Originally published on Domino Spot, a collection of step-by-step guides to help freelancer’s get stuff done.
Whether it’s because you’re a new freelancer, or you’ve just hit a dry-spell in your business, we’ve all found ourselves looking for more clients and not being sure how to get them. The result of that is often freelancers aimlessly wandering around the internet, pitching their services aimlessly and without purpose. Don’t do that.
Instead, here’s a systematic checklist of ways to get more work ASAP—even when you currently don’t have any on the horizon.

Step 1: Previous client follow up.

Email every single person that has bought something from you, worked from you in the past, or expressed interest in working with you in the past, and give them an update on what kind of packages are available from you at this time. You’d be surprised how often this will result in more work, especially if y’all had a really good rapport the first time around.
If you don’t already have client follow up systems in place, a good time to set them up is after you’re out of this immediate crunch. You can actually start working on it now, if your time that isn’t spent pitching yourself isn’t already full with client work.

Step 2: Make it easy for you to find gigs, and start pitching them.

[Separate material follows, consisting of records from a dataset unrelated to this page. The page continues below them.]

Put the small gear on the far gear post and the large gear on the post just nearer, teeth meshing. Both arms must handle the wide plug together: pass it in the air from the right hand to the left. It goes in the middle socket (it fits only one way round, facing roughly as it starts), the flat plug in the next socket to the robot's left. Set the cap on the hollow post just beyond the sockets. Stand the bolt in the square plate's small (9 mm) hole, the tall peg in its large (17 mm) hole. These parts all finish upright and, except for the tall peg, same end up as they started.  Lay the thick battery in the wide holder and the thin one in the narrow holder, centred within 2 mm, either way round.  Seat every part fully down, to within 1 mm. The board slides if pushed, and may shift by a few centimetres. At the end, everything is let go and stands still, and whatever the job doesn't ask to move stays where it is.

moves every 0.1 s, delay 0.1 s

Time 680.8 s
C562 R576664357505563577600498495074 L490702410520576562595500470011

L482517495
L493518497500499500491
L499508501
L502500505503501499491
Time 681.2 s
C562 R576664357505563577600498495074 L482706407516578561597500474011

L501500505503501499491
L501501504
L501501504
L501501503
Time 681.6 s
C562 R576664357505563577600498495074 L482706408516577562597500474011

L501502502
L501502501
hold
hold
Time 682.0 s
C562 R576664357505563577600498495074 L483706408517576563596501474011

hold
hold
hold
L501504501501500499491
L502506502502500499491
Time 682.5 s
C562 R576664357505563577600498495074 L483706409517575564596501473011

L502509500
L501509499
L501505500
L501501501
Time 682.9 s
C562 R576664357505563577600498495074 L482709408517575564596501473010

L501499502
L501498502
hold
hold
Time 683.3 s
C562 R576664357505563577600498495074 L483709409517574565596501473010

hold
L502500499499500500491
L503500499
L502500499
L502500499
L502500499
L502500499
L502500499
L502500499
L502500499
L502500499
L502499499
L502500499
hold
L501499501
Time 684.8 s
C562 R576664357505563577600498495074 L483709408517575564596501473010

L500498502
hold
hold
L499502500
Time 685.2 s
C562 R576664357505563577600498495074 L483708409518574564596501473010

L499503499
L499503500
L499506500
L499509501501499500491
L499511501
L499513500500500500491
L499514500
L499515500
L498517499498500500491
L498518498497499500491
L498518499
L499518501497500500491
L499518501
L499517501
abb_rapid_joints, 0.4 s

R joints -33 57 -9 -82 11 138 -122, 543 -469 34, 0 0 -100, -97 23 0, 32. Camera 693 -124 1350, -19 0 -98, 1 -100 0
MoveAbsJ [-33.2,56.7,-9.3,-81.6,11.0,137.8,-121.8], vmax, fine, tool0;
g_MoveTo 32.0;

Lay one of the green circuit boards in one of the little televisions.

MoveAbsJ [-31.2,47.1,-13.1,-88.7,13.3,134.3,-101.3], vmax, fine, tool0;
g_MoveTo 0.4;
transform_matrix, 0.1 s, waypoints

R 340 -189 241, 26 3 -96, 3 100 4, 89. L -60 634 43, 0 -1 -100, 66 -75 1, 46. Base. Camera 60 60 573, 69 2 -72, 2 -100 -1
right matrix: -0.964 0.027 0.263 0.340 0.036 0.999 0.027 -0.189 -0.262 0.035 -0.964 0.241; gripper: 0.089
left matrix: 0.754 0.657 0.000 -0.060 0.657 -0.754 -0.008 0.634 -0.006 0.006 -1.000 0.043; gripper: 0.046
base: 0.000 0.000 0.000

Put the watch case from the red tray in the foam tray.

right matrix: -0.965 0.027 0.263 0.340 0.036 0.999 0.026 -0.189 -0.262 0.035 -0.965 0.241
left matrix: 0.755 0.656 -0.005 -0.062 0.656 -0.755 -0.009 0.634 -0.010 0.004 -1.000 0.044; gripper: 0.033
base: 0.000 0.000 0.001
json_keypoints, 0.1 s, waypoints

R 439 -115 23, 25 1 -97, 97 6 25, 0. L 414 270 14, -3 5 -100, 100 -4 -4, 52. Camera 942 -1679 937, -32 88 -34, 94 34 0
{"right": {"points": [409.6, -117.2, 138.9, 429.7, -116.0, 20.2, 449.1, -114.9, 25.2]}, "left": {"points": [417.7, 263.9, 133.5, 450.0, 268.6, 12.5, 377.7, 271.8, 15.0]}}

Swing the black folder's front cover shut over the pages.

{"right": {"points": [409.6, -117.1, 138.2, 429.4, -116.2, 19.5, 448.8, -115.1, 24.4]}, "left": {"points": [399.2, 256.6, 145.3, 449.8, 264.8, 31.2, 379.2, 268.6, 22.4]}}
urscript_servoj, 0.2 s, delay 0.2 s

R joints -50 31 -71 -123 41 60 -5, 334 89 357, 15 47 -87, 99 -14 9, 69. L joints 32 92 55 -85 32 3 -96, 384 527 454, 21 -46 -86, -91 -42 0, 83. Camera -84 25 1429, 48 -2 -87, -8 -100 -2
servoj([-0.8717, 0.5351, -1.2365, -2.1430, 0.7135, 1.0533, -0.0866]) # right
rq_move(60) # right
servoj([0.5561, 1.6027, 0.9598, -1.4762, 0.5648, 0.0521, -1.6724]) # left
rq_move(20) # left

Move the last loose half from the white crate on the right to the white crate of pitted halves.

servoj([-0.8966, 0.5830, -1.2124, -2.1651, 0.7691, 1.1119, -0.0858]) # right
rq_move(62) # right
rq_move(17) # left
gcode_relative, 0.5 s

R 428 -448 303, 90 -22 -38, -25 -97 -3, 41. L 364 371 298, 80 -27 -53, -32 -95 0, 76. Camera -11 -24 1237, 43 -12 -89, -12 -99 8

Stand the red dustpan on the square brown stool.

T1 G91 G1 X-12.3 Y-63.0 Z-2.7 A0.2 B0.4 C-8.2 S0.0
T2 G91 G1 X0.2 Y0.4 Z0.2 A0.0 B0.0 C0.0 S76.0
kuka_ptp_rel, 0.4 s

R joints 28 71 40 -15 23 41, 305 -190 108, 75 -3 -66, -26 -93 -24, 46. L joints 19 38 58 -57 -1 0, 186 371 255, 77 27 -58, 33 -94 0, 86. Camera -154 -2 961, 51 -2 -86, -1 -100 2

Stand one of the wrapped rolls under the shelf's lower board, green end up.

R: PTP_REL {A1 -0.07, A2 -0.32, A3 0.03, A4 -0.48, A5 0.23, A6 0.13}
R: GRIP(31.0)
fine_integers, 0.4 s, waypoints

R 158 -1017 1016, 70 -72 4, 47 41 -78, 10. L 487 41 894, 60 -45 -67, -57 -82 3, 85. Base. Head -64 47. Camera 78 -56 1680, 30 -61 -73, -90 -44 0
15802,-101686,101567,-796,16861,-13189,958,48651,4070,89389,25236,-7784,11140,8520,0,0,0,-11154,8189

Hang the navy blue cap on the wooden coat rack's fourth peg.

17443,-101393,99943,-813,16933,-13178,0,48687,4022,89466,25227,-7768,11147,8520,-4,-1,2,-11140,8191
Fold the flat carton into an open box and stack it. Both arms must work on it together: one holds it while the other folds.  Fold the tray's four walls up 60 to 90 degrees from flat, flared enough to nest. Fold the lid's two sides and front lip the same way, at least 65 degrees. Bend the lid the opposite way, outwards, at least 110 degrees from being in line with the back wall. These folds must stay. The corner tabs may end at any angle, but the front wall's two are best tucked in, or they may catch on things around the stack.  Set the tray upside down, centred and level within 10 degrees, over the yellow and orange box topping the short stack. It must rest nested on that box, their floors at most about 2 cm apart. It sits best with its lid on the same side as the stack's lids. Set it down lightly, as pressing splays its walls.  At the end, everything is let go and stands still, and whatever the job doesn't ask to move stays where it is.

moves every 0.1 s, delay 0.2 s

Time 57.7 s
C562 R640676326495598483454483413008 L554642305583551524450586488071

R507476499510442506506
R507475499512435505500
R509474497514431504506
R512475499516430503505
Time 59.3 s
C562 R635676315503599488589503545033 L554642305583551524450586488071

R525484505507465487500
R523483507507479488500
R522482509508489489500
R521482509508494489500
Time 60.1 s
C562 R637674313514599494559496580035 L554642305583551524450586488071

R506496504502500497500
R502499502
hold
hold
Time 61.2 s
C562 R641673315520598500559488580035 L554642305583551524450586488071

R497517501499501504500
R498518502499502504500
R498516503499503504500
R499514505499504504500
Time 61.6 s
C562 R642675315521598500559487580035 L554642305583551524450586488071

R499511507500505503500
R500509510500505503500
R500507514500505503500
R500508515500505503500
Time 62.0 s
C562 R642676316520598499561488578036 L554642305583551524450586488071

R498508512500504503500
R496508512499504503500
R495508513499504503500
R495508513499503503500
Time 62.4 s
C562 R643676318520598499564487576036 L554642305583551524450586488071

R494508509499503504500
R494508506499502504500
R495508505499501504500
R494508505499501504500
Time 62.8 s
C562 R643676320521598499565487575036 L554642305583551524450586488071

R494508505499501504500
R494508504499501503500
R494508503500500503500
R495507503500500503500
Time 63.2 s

Make it easy for you to find gigs.
You can automate a large part of this process using IFTTT (more on that below, under the resources section). Once it’s set up, you’ll no longer have to check the job boards or Craigslist once or twice a day, you’ll just automatically get an email when something new is posted and can move straight on to pitching.
Have a template on hand.
Obviously, you don’t want to send a form template that’s literally copied and pasted for every single gig. That’s easily spotted a mile off and is not likely to get you new work any time soon. But it’s a good idea to have a framework to work off of—something that you can use to speed up the process and add/subtract as needed. If you have a few different areas you work in (for example, print design and web design, social media marketing and writing), it’s a good idea to have a template for each specialty.
Here’s a rough template for you, based on what I use:
Hi [name]!
I saw your posting on [job board] and wanted to send in my information. You’ll find my resume attached and you can view my online portfolio here: [link, and if a specific page has sample work or case studies, link to those pages individually as well]
I’d be a great fit for this because…[Talk about your background here. Good structure is one sentence covering your overall background, one sentence that mentions your experience and if you have any specialties within that experience – B2B writing vs. health writing, for example, and one or two sentences that mention a specific project that’s relevant to this gig.]
Let me know if you have any questions. I’d be available for a phone/Skype call or to meet for coffee [obviously, take that out if this isn’t a local job] sometime in the next week if you wanted to discuss the role and my experience.
Thanks so much for your time and have a great day!
[your name]
Things of note:

  • Make sure to look for a contact name and if there’s one in the post, use it.
  • If they ask specific questions, answer them. Like I said, don’t just copy and paste your template mindlessly – tweak and refine.
  • Don’t forget to thank them for their time – I’ve been the one reading job emails and it’s truly disconcerting how many just end rather abruptly.

Set goal metrics.
Depending on how busy I am currently and how quick of a turnaround time I’m working with, I’ll set a goal for pitching three or five gigs a day. Sometimes more. Having a set metric saves you from aimlessly wandering about trying to decide what to send in your info for and what to pass on.
Do five a day, first thing in the morning, boom done, move on to working on your other work for the day. (I’d suggest doing something that will bring clients to you in the longer term, if your day is empty of client work – guest posting, creating videos or blog posts, webinars, etc.)
Having a set metric saves you from aimlessly wandering about trying to decide what to send in your info for. via @wearedominoco Click To Tweet

Step 3: Look at agencies and talent networks

Agencies are often looking for freelancers, short-term or long-term. There are many advantages from an agency POV to hiring a freelancer instead of a full time employee, so get on that, and also look at talent networks. (See specific links in the resources section, below.)
Also worth looking at: see if your city has Facebook, Google+, or LinkedIn groups meant for freelancers or job-hunters. For Austin, there’s Austin Digital Jobs and Austin Freelance Gigs, and probably other ones I’m not aware of, but just engaging in those two groups alone has been incredibly useful.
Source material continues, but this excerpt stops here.